友梨奈が放った雷撃で名前の頭上に瓦礫が落ちてくる事はなかったが、二人を止める術はないのかと距離を取った瞬間に背中へ誰かがぶつかる。





『菅井さん!2人が変です!服装も…なんか色々!』





菅井は扇子を片手に持っている以外は普段通りの服装であったので、名前は必死に2人の状況を説明する。




「では!菅井財閥のわたくしが止めてみせますわ!」





『菅井さんも!?』





菅井が扇子を広げると、近くに落ちていた瓦礫の山が砲撃のように2人へ飛んでいき、新たな敵の乱入に街の被害は拡大の一途を見せた。




「先輩?大丈夫ですか?」





『月島…は…大丈夫なのか?俺と同じ学園の制服だしな』





「はい?」




どうすれば良いのか分からないが、この巻き込まれた後輩だけは先輩として救おうと決意した名前は月島の肩に手を置く。

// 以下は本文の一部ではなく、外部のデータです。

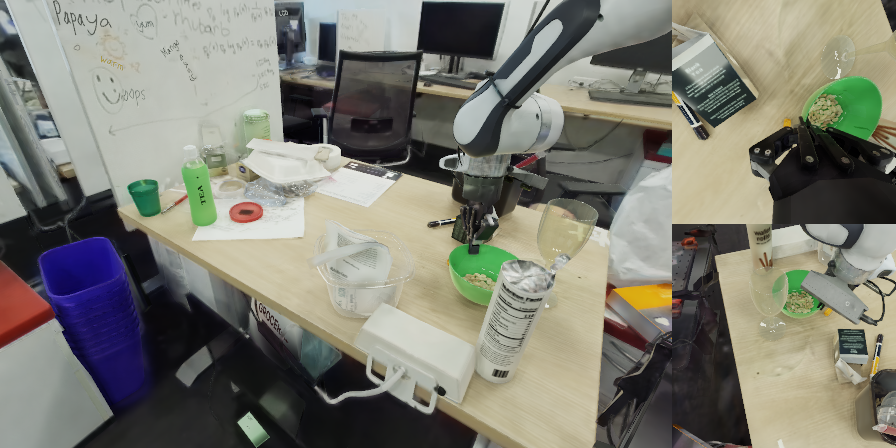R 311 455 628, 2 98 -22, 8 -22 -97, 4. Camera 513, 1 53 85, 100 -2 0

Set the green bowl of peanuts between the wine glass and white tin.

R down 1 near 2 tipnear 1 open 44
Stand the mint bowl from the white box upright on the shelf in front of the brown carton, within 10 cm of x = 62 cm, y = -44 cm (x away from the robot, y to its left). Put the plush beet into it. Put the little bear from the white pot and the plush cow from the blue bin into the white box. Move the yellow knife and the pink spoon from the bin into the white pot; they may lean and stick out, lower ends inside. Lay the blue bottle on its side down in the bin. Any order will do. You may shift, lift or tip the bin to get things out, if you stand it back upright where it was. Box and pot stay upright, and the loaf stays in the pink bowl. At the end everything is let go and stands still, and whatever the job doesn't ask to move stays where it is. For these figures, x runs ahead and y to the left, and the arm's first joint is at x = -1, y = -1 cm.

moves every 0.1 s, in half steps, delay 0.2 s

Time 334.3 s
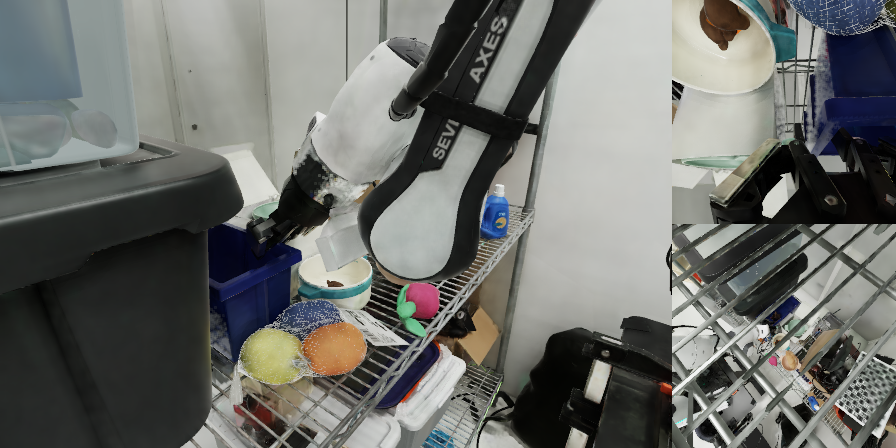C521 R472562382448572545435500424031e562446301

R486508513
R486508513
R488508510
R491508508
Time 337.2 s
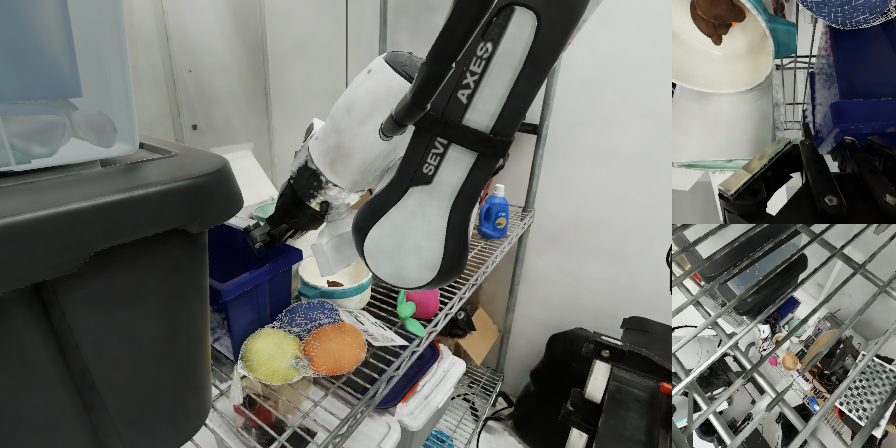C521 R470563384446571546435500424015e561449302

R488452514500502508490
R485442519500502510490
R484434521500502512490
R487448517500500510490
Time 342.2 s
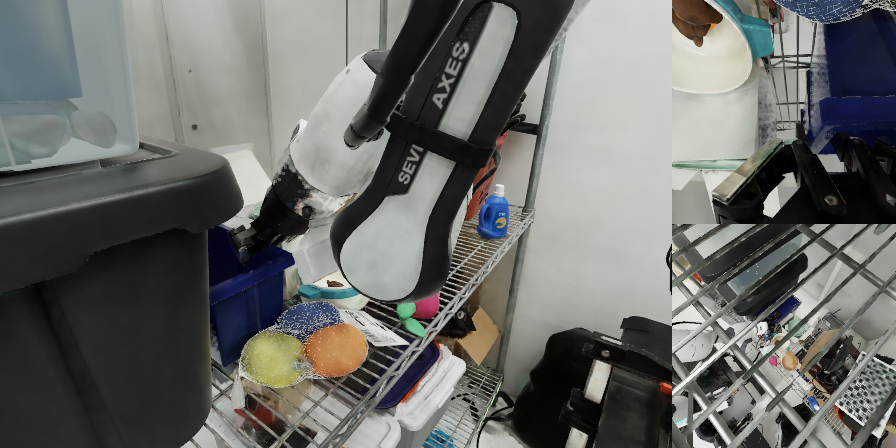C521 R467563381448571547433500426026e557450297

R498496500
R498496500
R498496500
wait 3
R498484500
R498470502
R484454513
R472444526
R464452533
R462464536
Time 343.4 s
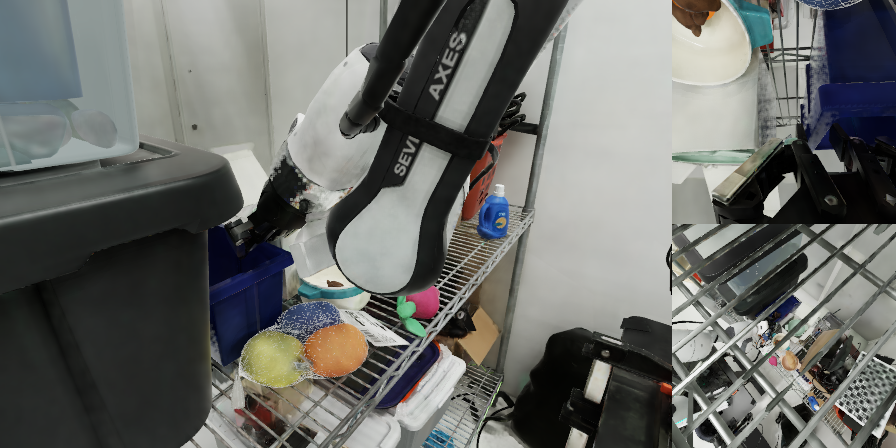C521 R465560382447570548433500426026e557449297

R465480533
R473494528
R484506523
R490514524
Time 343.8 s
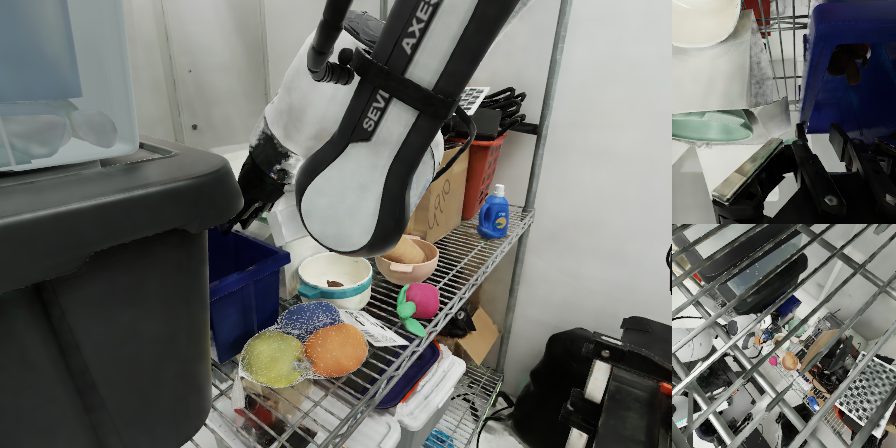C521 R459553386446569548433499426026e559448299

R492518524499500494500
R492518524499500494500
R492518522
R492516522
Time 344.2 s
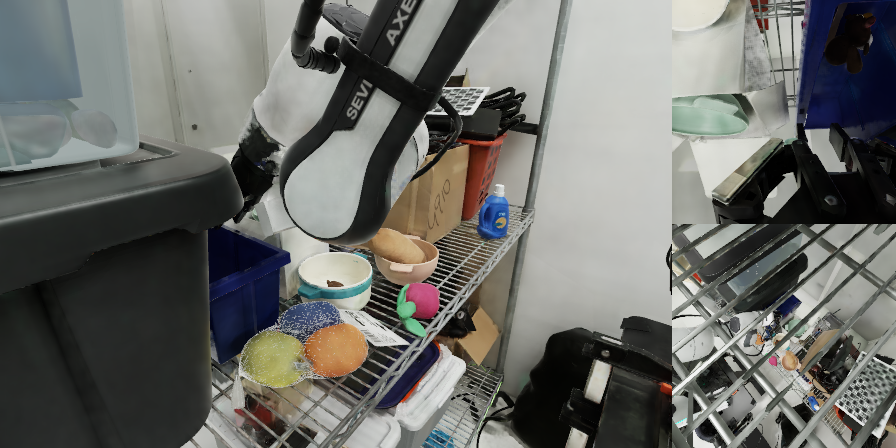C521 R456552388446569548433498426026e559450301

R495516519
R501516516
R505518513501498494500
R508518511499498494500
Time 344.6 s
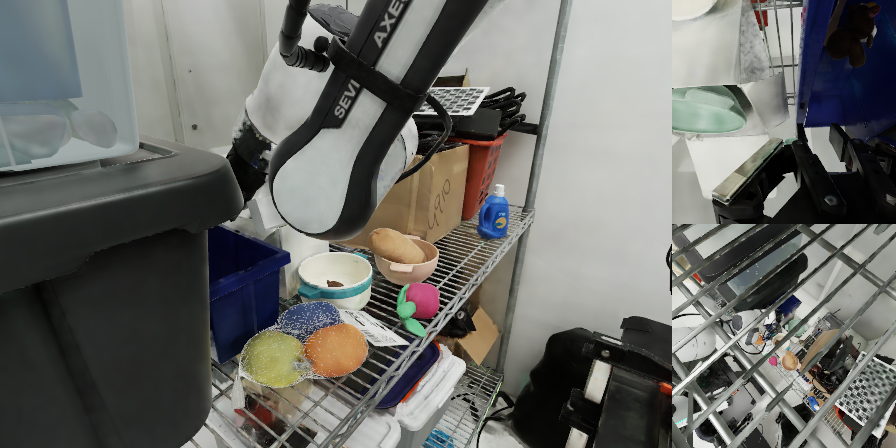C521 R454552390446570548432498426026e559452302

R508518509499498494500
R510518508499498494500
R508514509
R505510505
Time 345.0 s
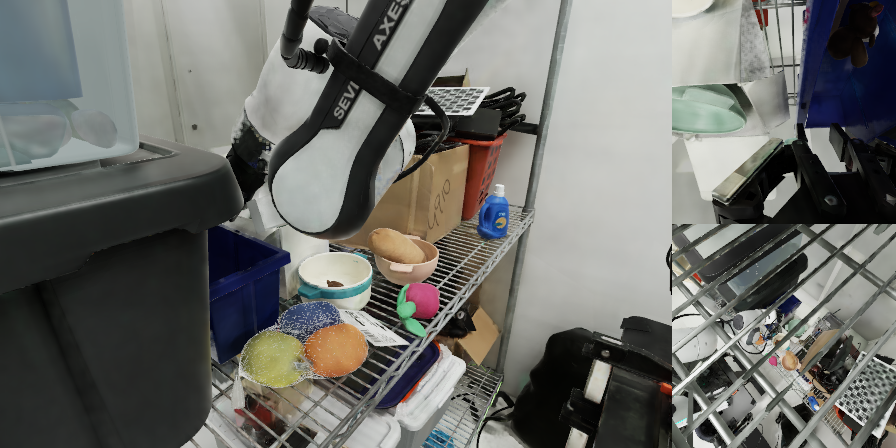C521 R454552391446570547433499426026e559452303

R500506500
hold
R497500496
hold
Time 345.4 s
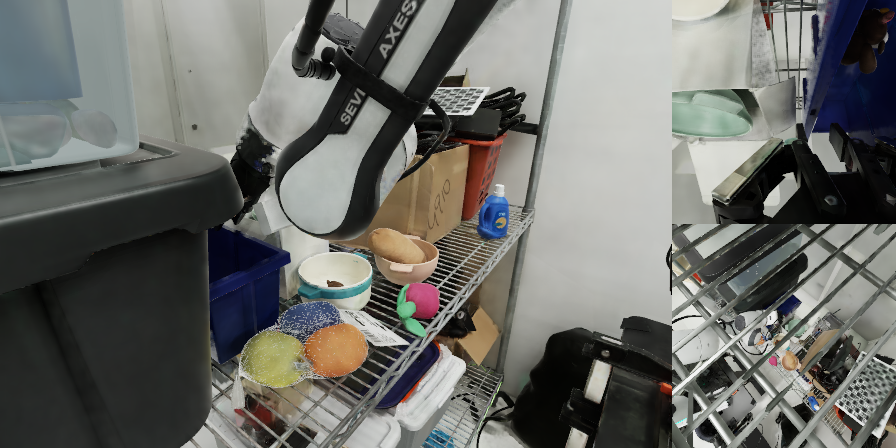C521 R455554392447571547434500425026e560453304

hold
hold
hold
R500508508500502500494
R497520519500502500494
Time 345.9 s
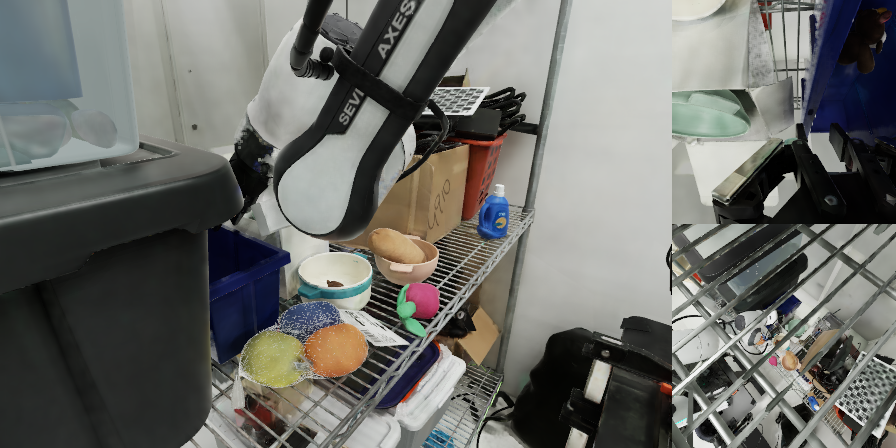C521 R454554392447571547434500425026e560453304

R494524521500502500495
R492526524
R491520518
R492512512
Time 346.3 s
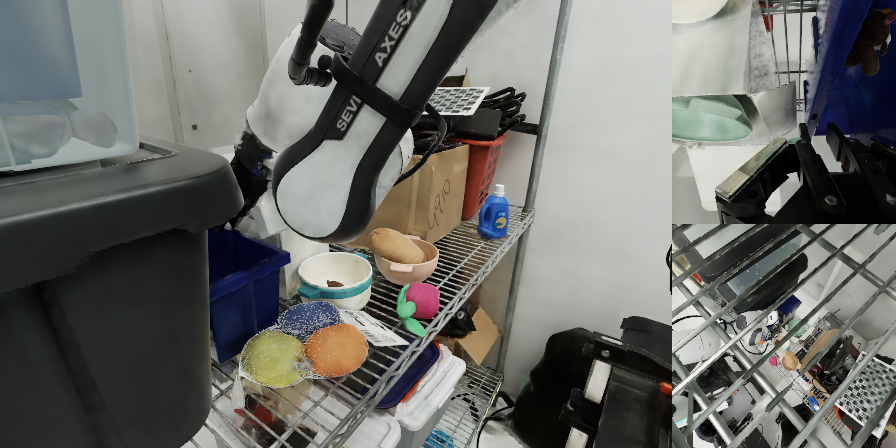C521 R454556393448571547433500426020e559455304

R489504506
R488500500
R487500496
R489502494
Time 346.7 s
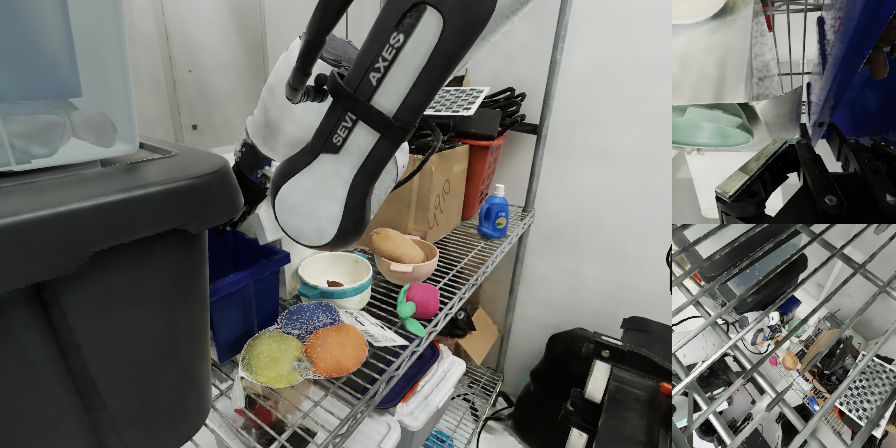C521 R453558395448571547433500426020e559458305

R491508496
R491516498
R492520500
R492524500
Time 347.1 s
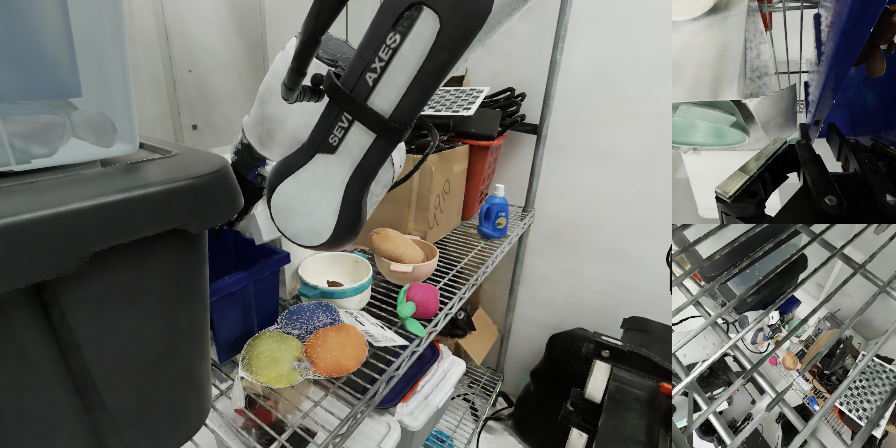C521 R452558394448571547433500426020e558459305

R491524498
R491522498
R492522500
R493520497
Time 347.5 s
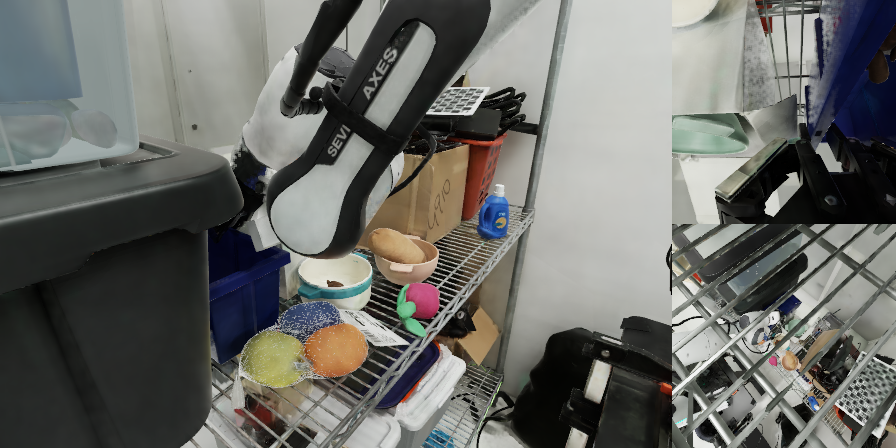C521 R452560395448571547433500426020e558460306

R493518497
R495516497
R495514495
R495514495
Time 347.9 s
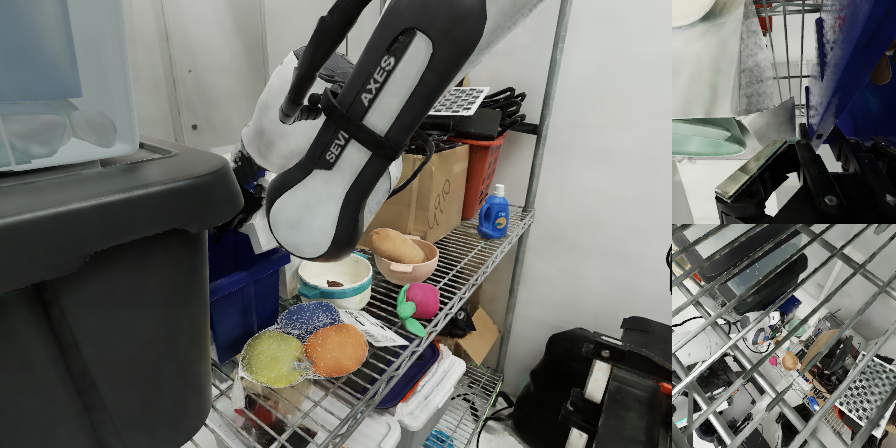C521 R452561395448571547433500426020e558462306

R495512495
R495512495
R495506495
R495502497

『そか、とりあえず、あの市街地を破壊してる連中から離れよう』





「そういう訳にはいきません…この腕章があるかぎり」





名前が先を促そうとすると月島は動く事なく腕に付いている腕章を見せる。




『腕章…?風紀…まさか』






「ジャッジメントですn」『いい加減にしろぉ!!!』







名前が放つ全力の叫びと共に意識は光に包まれていった。